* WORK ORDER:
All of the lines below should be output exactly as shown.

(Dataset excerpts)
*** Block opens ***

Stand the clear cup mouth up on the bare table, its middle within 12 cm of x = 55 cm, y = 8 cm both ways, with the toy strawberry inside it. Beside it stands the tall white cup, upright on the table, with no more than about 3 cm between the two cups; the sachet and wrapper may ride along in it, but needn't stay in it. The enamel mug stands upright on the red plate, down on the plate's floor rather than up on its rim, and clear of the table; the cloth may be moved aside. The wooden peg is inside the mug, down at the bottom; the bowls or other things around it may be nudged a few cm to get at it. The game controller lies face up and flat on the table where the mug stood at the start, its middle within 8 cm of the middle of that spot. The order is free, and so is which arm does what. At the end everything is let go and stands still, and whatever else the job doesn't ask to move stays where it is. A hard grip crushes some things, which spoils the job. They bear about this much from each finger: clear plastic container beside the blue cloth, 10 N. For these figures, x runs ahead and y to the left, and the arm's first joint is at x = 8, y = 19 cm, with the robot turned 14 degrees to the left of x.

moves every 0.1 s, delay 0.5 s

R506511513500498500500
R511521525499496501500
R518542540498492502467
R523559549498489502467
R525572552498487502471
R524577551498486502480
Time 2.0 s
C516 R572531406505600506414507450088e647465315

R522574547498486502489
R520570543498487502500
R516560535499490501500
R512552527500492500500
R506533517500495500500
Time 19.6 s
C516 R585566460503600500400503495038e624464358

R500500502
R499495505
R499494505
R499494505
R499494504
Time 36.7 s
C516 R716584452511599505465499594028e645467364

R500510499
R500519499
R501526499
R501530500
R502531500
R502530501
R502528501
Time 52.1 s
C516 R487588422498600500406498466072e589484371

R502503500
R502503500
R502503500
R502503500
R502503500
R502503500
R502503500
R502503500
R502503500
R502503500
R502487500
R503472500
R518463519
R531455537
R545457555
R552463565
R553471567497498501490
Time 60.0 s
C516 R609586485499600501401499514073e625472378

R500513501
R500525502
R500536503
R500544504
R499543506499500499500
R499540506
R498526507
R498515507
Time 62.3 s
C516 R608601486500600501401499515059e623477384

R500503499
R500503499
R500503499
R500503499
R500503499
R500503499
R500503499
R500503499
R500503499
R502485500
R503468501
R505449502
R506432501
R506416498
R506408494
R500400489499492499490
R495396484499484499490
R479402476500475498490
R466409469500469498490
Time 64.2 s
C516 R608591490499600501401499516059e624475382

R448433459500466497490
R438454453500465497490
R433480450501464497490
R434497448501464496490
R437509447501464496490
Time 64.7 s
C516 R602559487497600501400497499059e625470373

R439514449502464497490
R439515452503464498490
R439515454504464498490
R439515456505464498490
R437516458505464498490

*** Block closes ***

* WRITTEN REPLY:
Stand the clear cup mouth up on the bare table, its middle within 12 cm of x = 55 cm, y = 8 cm both ways, with the toy strawberry inside it. Beside it stands the tall white cup, upright on the table, with no more than about 3 cm between the two cups; the sachet and wrapper may ride along in it, but needn't stay in it. The enamel mug stands upright on the red plate, down on the plate's floor rather than up on its rim, and clear of the table; the cloth may be moved aside. The wooden peg is inside the mug, down at the bottom; the bowls or other things around it may be nudged a few cm to get at it. The game controller lies face up and flat on the table where the mug stood at the start, its middle within 8 cm of the middle of that spot. The order is free, and so is which arm does what. At the end everything is let go and stands still, and whatever else the job doesn't ask to move stays where it is. A hard grip crushes some things, which spoils the job. They bear about this much from each finger: clear plastic container beside the blue cloth, 10 N. For these figures, x runs ahead and y to the left, and the arm's first joint is at x = 8, y = 19 cm, with the robot turned 14 degrees to the left of x.

moves every 0.1 s, delay 0.5 s

R506511513500498500500
R511521525499496501500
R518542540498492502467
R523559549498489502467
R525572552498487502471
R524577551498486502480
Time 2.0 s
C516 R572531406505600506414507450088e647465315

R522574547498486502489
R520570543498487502500
R516560535499490501500
R512552527500492500500
R506533517500495500500
Time 19.6 s
C516 R585566460503600500400503495038e624464358

R500500502
R499495505
R499494505
R499494505
R499494504
Time 36.7 s
C516 R716584452511599505465499594028e645467364

R500510499
R500519499
R501526499
R501530500
R502531500
R502530501
R502528501
Time 52.1 s
C516 R487588422498600500406498466072e589484371

R502503500
R502503500
R502503500
R502503500
R502503500
R502503500
R502503500
R502503500
R502503500
R502503500
R502487500
R503472500
R518463519
R531455537
R545457555
R552463565
R553471567497498501490
Time 60.0 s
C516 R609586485499600501401499514073e625472378

R500513501
R500525502
R500536503
R500544504
R499543506499500499500
R499540506
R498526507
R498515507
Time 62.3 s
C516 R608601486500600501401499515059e623477384

R500503499
R500503499
R500503499
R500503499
R500503499
R500503499
R500503499
R500503499
R500503499
R502485500
R503468501
R505449502
R506432501
R506416498
R506408494
R500400489499492499490
R495396484499484499490
R479402476500475498490
R466409469500469498490
Time 64.2 s
C516 R608591490499600501401499516059e624475382

R448433459500466497490
R438454453500465497490
R433480450501464497490
R434497448501464496490
R437509447501464496490
Time 64.7 s
C516 R602559487497600501400497499059e625470373

R439514449502464497490
R439515452503464498490
R439515454504464498490
R439515456505464498490
R437516458505464498490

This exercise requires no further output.